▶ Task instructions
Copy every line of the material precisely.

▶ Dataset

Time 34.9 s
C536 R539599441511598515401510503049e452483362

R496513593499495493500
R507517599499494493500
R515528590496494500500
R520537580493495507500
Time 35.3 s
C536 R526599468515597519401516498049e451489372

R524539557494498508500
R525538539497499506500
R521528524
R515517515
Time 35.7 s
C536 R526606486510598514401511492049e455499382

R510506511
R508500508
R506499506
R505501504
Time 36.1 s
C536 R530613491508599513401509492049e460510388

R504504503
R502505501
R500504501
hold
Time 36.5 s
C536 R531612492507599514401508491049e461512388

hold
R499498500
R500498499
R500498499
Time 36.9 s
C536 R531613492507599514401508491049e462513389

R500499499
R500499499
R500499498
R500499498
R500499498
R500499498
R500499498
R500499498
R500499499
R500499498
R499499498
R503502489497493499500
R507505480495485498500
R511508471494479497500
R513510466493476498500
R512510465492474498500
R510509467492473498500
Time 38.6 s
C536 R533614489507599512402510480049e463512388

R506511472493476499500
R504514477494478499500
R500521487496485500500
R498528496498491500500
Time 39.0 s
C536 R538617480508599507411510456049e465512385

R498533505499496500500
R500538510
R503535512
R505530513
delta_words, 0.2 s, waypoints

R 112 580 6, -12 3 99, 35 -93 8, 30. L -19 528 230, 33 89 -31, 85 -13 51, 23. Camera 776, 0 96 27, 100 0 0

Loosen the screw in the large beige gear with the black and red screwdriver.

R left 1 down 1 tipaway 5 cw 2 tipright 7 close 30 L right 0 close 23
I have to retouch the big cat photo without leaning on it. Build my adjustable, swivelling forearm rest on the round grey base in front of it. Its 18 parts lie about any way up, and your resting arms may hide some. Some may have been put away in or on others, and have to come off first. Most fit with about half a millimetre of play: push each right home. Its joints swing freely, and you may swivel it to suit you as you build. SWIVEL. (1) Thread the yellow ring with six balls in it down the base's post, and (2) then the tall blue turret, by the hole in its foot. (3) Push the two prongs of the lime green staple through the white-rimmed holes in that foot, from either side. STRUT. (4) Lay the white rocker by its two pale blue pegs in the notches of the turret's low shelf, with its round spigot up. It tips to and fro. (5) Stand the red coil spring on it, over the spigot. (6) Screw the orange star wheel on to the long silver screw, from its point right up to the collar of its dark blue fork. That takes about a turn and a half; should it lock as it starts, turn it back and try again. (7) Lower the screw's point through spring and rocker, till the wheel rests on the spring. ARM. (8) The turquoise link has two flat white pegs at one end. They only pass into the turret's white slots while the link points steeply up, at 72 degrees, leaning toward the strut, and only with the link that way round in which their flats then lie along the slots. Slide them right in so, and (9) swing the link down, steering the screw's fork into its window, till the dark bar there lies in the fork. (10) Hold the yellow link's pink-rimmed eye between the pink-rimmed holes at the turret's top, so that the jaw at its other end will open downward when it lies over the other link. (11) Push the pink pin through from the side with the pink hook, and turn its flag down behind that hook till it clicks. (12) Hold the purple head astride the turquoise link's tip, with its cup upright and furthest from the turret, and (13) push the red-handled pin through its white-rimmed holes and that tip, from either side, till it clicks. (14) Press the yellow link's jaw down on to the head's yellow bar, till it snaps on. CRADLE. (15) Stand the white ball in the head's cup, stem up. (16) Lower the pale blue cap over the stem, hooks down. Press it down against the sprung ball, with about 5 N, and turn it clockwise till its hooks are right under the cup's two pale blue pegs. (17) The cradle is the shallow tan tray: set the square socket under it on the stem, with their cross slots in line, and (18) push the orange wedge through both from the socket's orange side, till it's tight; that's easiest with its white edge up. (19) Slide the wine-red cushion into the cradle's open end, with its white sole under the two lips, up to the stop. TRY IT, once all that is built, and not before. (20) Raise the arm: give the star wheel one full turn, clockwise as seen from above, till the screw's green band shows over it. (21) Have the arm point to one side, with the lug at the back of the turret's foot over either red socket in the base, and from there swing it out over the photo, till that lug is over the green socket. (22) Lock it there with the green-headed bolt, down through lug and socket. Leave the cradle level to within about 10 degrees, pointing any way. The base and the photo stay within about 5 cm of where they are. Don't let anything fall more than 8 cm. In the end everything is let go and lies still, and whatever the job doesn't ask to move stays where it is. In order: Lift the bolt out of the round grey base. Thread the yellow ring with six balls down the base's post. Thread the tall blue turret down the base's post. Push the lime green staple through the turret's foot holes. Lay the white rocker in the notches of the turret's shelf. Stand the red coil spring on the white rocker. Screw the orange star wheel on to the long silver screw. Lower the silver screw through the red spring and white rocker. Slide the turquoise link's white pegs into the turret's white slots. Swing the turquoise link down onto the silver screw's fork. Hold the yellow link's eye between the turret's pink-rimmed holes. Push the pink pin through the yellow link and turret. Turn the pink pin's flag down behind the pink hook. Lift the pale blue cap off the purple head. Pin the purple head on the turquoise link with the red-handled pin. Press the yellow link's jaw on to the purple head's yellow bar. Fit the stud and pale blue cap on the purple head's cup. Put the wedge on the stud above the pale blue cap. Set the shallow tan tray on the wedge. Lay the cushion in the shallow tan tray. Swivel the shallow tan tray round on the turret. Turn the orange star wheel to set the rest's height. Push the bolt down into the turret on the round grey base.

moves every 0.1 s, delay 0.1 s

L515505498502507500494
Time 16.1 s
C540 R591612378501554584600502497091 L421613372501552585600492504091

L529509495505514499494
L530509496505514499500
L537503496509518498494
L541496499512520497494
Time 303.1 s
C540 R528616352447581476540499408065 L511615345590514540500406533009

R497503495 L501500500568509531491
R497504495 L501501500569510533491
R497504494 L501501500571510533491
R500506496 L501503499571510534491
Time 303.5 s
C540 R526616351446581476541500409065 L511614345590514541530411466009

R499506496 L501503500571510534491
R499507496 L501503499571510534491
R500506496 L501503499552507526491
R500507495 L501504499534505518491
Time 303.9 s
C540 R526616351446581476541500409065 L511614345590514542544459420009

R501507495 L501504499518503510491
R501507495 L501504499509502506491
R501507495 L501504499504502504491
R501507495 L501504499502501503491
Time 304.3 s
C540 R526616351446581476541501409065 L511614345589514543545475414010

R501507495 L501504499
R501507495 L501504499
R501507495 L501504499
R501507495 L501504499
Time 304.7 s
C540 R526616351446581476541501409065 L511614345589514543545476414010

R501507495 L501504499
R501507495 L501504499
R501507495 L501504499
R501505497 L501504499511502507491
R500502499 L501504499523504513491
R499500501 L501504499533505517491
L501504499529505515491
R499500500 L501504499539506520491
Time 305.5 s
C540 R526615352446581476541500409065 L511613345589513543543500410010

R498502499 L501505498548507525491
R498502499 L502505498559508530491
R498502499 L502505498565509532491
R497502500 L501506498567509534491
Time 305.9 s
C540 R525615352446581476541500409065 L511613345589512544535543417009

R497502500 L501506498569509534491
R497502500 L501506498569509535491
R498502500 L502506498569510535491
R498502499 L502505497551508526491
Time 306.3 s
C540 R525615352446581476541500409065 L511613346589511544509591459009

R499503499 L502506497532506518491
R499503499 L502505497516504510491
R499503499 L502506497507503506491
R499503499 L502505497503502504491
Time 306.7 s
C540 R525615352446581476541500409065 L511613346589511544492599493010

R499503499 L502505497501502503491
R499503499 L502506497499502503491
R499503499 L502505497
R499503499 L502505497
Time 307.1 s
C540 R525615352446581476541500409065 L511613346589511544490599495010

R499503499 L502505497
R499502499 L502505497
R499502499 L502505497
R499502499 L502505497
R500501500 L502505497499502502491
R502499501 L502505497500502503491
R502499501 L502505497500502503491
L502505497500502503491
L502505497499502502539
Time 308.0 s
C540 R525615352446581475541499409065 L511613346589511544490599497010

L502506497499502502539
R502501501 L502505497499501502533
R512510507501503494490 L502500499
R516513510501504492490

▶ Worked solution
Time 34.9 s
C536 R539599441511598515401510503049e452483362

R496513593499495493500
R507517599499494493500
R515528590496494500500
R520537580493495507500
Time 35.3 s
C536 R526599468515597519401516498049e451489372

R524539557494498508500
R525538539497499506500
R521528524
R515517515
Time 35.7 s
C536 R526606486510598514401511492049e455499382

R510506511
R508500508
R506499506
R505501504
Time 36.1 s
C536 R530613491508599513401509492049e460510388

R504504503
R502505501
R500504501
hold
Time 36.5 s
C536 R531612492507599514401508491049e461512388

hold
R499498500
R500498499
R500498499
Time 36.9 s
C536 R531613492507599514401508491049e462513389

R500499499
R500499499
R500499498
R500499498
R500499498
R500499498
R500499498
R500499498
R500499499
R500499498
R499499498
R503502489497493499500
R507505480495485498500
R511508471494479497500
R513510466493476498500
R512510465492474498500
R510509467492473498500
Time 38.6 s
C536 R533614489507599512402510480049e463512388

R506511472493476499500
R504514477494478499500
R500521487496485500500
R498528496498491500500
Time 39.0 s
C536 R538617480508599507411510456049e465512385

R498533505499496500500
R500538510
R503535512
R505530513
delta_words, 0.2 s, waypoints

R 112 580 6, -12 3 99, 35 -93 8, 30. L -19 528 230, 33 89 -31, 85 -13 51, 23. Camera 776, 0 96 27, 100 0 0

Loosen the screw in the large beige gear with the black and red screwdriver.

R left 1 down 1 tipaway 5 cw 2 tipright 7 close 30 L right 0 close 23
I have to retouch the big cat photo without leaning on it. Build my adjustable, swivelling forearm rest on the round grey base in front of it. Its 18 parts lie about any way up, and your resting arms may hide some. Some may have been put away in or on others, and have to come off first. Most fit with about half a millimetre of play: push each right home. Its joints swing freely, and you may swivel it to suit you as you build. SWIVEL. (1) Thread the yellow ring with six balls in it down the base's post, and (2) then the tall blue turret, by the hole in its foot. (3) Push the two prongs of the lime green staple through the white-rimmed holes in that foot, from either side. STRUT. (4) Lay the white rocker by its two pale blue pegs in the notches of the turret's low shelf, with its round spigot up. It tips to and fro. (5) Stand the red coil spring on it, over the spigot. (6) Screw the orange star wheel on to the long silver screw, from its point right up to the collar of its dark blue fork. That takes about a turn and a half; should it lock as it starts, turn it back and try again. (7) Lower the screw's point through spring and rocker, till the wheel rests on the spring. ARM. (8) The turquoise link has two flat white pegs at one end. They only pass into the turret's white slots while the link points steeply up, at 72 degrees, leaning toward the strut, and only with the link that way round in which their flats then lie along the slots. Slide them right in so, and (9) swing the link down, steering the screw's fork into its window, till the dark bar there lies in the fork. (10) Hold the yellow link's pink-rimmed eye between the pink-rimmed holes at the turret's top, so that the jaw at its other end will open downward when it lies over the other link. (11) Push the pink pin through from the side with the pink hook, and turn its flag down behind that hook till it clicks. (12) Hold the purple head astride the turquoise link's tip, with its cup upright and furthest from the turret, and (13) push the red-handled pin through its white-rimmed holes and that tip, from either side, till it clicks. (14) Press the yellow link's jaw down on to the head's yellow bar, till it snaps on. CRADLE. (15) Stand the white ball in the head's cup, stem up. (16) Lower the pale blue cap over the stem, hooks down. Press it down against the sprung ball, with about 5 N, and turn it clockwise till its hooks are right under the cup's two pale blue pegs. (17) The cradle is the shallow tan tray: set the square socket under it on the stem, with their cross slots in line, and (18) push the orange wedge through both from the socket's orange side, till it's tight; that's easiest with its white edge up. (19) Slide the wine-red cushion into the cradle's open end, with its white sole under the two lips, up to the stop. TRY IT, once all that is built, and not before. (20) Raise the arm: give the star wheel one full turn, clockwise as seen from above, till the screw's green band shows over it. (21) Have the arm point to one side, with the lug at the back of the turret's foot over either red socket in the base, and from there swing it out over the photo, till that lug is over the green socket. (22) Lock it there with the green-headed bolt, down through lug and socket. Leave the cradle level to within about 10 degrees, pointing any way. The base and the photo stay within about 5 cm of where they are. Don't let anything fall more than 8 cm. In the end everything is let go and lies still, and whatever the job doesn't ask to move stays where it is. In order: Lift the bolt out of the round grey base. Thread the yellow ring with six balls down the base's post. Thread the tall blue turret down the base's post. Push the lime green staple through the turret's foot holes. Lay the white rocker in the notches of the turret's shelf. Stand the red coil spring on the white rocker. Screw the orange star wheel on to the long silver screw. Lower the silver screw through the red spring and white rocker. Slide the turquoise link's white pegs into the turret's white slots. Swing the turquoise link down onto the silver screw's fork. Hold the yellow link's eye between the turret's pink-rimmed holes. Push the pink pin through the yellow link and turret. Turn the pink pin's flag down behind the pink hook. Lift the pale blue cap off the purple head. Pin the purple head on the turquoise link with the red-handled pin. Press the yellow link's jaw on to the purple head's yellow bar. Fit the stud and pale blue cap on the purple head's cup. Put the wedge on the stud above the pale blue cap. Set the shallow tan tray on the wedge. Lay the cushion in the shallow tan tray. Swivel the shallow tan tray round on the turret. Turn the orange star wheel to set the rest's height. Push the bolt down into the turret on the round grey base.

moves every 0.1 s, delay 0.1 s

L515505498502507500494
Time 16.1 s
C540 R591612378501554584600502497091 L421613372501552585600492504091

L529509495505514499494
L530509496505514499500
L537503496509518498494
L541496499512520497494
Time 303.1 s
C540 R528616352447581476540499408065 L511615345590514540500406533009

R497503495 L501500500568509531491
R497504495 L501501500569510533491
R497504494 L501501500571510533491
R500506496 L501503499571510534491
Time 303.5 s
C540 R526616351446581476541500409065 L511614345590514541530411466009

R499506496 L501503500571510534491
R499507496 L501503499571510534491
R500506496 L501503499552507526491
R500507495 L501504499534505518491
Time 303.9 s
C540 R526616351446581476541500409065 L511614345590514542544459420009

R501507495 L501504499518503510491
R501507495 L501504499509502506491
R501507495 L501504499504502504491
R501507495 L501504499502501503491
Time 304.3 s
C540 R526616351446581476541501409065 L511614345589514543545475414010

R501507495 L501504499
R501507495 L501504499
R501507495 L501504499
R501507495 L501504499
Time 304.7 s
C540 R526616351446581476541501409065 L511614345589514543545476414010

R501507495 L501504499
R501507495 L501504499
R501507495 L501504499
R501505497 L501504499511502507491
R500502499 L501504499523504513491
R499500501 L501504499533505517491
L501504499529505515491
R499500500 L501504499539506520491
Time 305.5 s
C540 R526615352446581476541500409065 L511613345589513543543500410010

R498502499 L501505498548507525491
R498502499 L502505498559508530491
R498502499 L502505498565509532491
R497502500 L501506498567509534491
Time 305.9 s
C540 R525615352446581476541500409065 L511613345589512544535543417009

R497502500 L501506498569509534491
R497502500 L501506498569509535491
R498502500 L502506498569510535491
R498502499 L502505497551508526491
Time 306.3 s
C540 R525615352446581476541500409065 L511613346589511544509591459009

R499503499 L502506497532506518491
R499503499 L502505497516504510491
R499503499 L502506497507503506491
R499503499 L502505497503502504491
Time 306.7 s
C540 R525615352446581476541500409065 L511613346589511544492599493010

R499503499 L502505497501502503491
R499503499 L502506497499502503491
R499503499 L502505497
R499503499 L502505497
Time 307.1 s
C540 R525615352446581476541500409065 L511613346589511544490599495010

R499503499 L502505497
R499502499 L502505497
R499502499 L502505497
R499502499 L502505497
R500501500 L502505497499502502491
R502499501 L502505497500502503491
R502499501 L502505497500502503491
L502505497500502503491
L502505497499502502539
Time 308.0 s
C540 R525615352446581475541499409065 L511613346589511544490599497010

L502506497499502502539
R502501501 L502505497499501502533
R512510507501503494490 L502500499
R516513510501504492490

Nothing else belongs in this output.